Later on, when the six o’clock showing has started, Isaac goes to get the ticket count from Asher’s mother. But when she opens her mouth to speak, all he can hear is a peculiar crackling noise where her voice should be. He is taken aback. What is going on? He can see the woman smiling at him, with her flawless skin and the cherry-red lipstick that drives the neighborhood boys wild with lust, and he can tell by her expression that as far as she is concerned, nothing is amiss. She speaks to him again. This time he watches her lips move, but it makes no difference. His ears are filled with the same crackling sound as before, a strange ethereal sound that is somehow reminiscent of the snaps and sparks of a great bonfire. Looking around, he cannot fathom the source of the interference. Could it have something to do with the lights on the marquee? He doesn’t think so. He’s heard them sizzle in the rain, and the effect was more like the buzzing of a small bee. What else then? He finds himself seized by an unaccountable sense of dread. What is happening? Has he lost his mind?

Asher’s mother is still peering at him expectantly, and he realizes he needs to explain himself. “I’m sorry, Mrs. Grünbaum,” he says finally. “I’m not feeling too good. My ears are ringing, and I can’t hear what you’re saying. Would you please write it down for me?”

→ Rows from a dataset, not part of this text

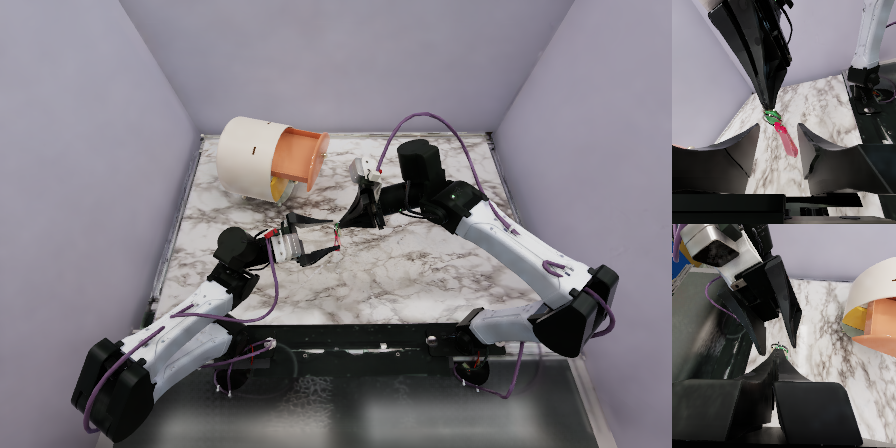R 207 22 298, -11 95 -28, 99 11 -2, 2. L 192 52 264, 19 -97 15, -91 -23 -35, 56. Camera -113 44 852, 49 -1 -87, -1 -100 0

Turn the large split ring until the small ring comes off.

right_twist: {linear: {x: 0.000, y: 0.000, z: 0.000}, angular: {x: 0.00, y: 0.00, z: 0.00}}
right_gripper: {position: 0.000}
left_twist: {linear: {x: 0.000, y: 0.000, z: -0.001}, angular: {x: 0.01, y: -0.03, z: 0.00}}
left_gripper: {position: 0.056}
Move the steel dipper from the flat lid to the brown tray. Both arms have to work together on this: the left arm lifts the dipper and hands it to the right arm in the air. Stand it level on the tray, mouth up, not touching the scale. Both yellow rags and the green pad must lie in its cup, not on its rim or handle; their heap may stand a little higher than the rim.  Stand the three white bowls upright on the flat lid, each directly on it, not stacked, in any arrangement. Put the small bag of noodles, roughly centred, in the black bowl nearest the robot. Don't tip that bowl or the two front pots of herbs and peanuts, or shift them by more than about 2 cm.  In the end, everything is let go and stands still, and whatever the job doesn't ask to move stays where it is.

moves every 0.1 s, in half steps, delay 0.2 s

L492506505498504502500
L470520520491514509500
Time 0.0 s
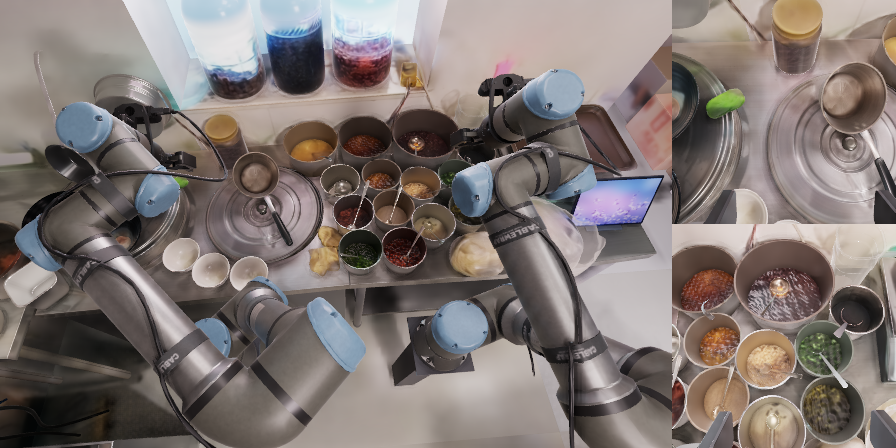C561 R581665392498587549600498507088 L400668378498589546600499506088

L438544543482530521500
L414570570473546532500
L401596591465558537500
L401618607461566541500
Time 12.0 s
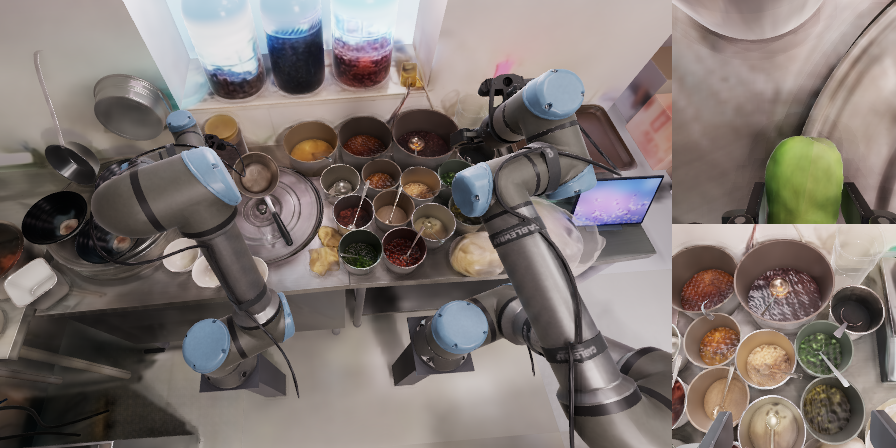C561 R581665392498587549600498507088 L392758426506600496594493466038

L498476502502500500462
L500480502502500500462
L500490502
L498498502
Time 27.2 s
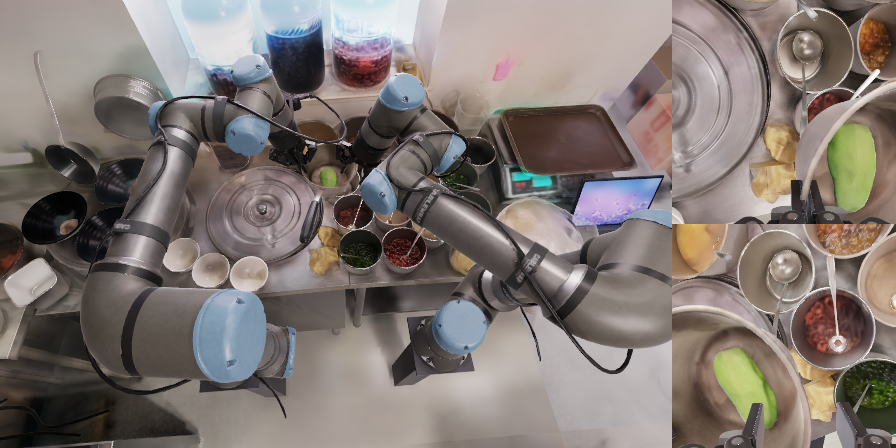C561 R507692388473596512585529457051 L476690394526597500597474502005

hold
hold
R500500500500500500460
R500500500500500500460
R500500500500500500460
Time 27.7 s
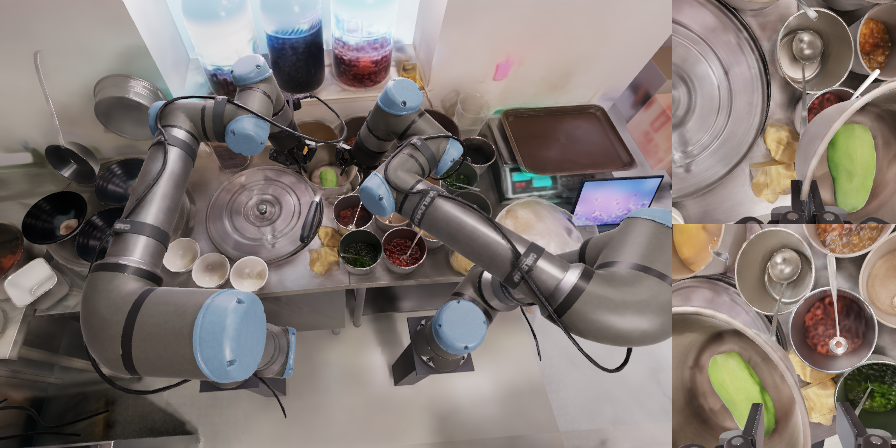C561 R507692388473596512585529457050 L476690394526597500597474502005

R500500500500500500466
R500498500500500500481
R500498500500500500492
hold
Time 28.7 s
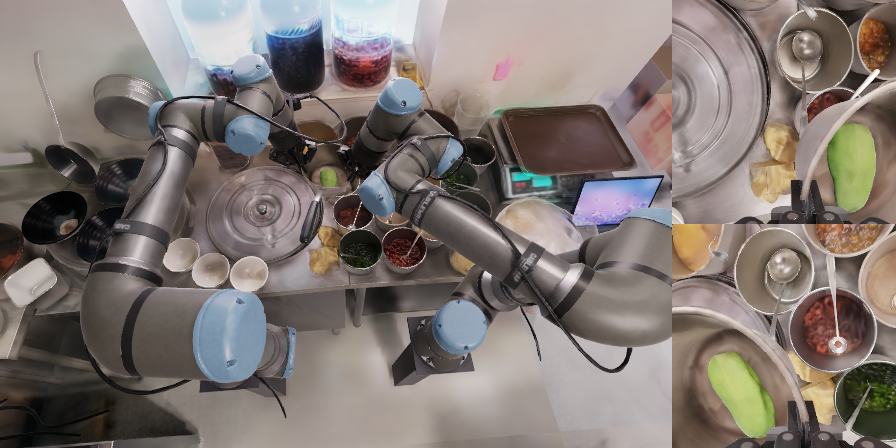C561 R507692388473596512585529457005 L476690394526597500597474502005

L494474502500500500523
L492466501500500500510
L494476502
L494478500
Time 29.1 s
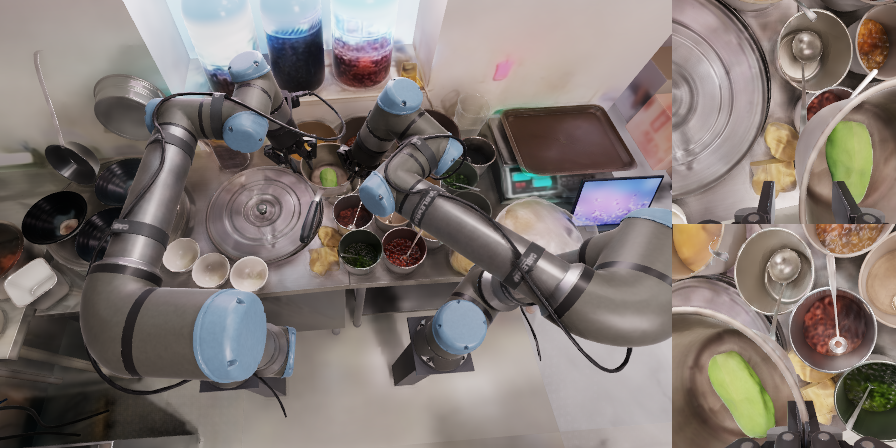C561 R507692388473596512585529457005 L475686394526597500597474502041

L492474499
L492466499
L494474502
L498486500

She complies, but not before giving his arm a gentle squeeze. It is such a tender gesture that he nearly breaks down in tears right then.

Back inside, Isaac has to duck into a supply closet so as not to fall apart in front of the patrons. The despair that was kept at bay during his conversation with Asher has now come back with a vengeance, and all he can do is sink to the floor and give himself over to it. He begins to weep uncontrollably. The world, he decides, is too full of horrors. The incident with Asher’s mother is proof enough of that. And yet here he is, fetching pencils and relaying ticket counts instead of accomplishing his objective. What is wrong with him? Has he, like Hamlet, fallen into doubt after postponing a necessary action? He finds he is even having second thoughts about his chosen method. Slitting his wrists, after all, would be a personal act, when what he really wants is to declare his feelings before the entire city in a way that is commensurate with his devotion. He thinks of the other devotees and considers his options.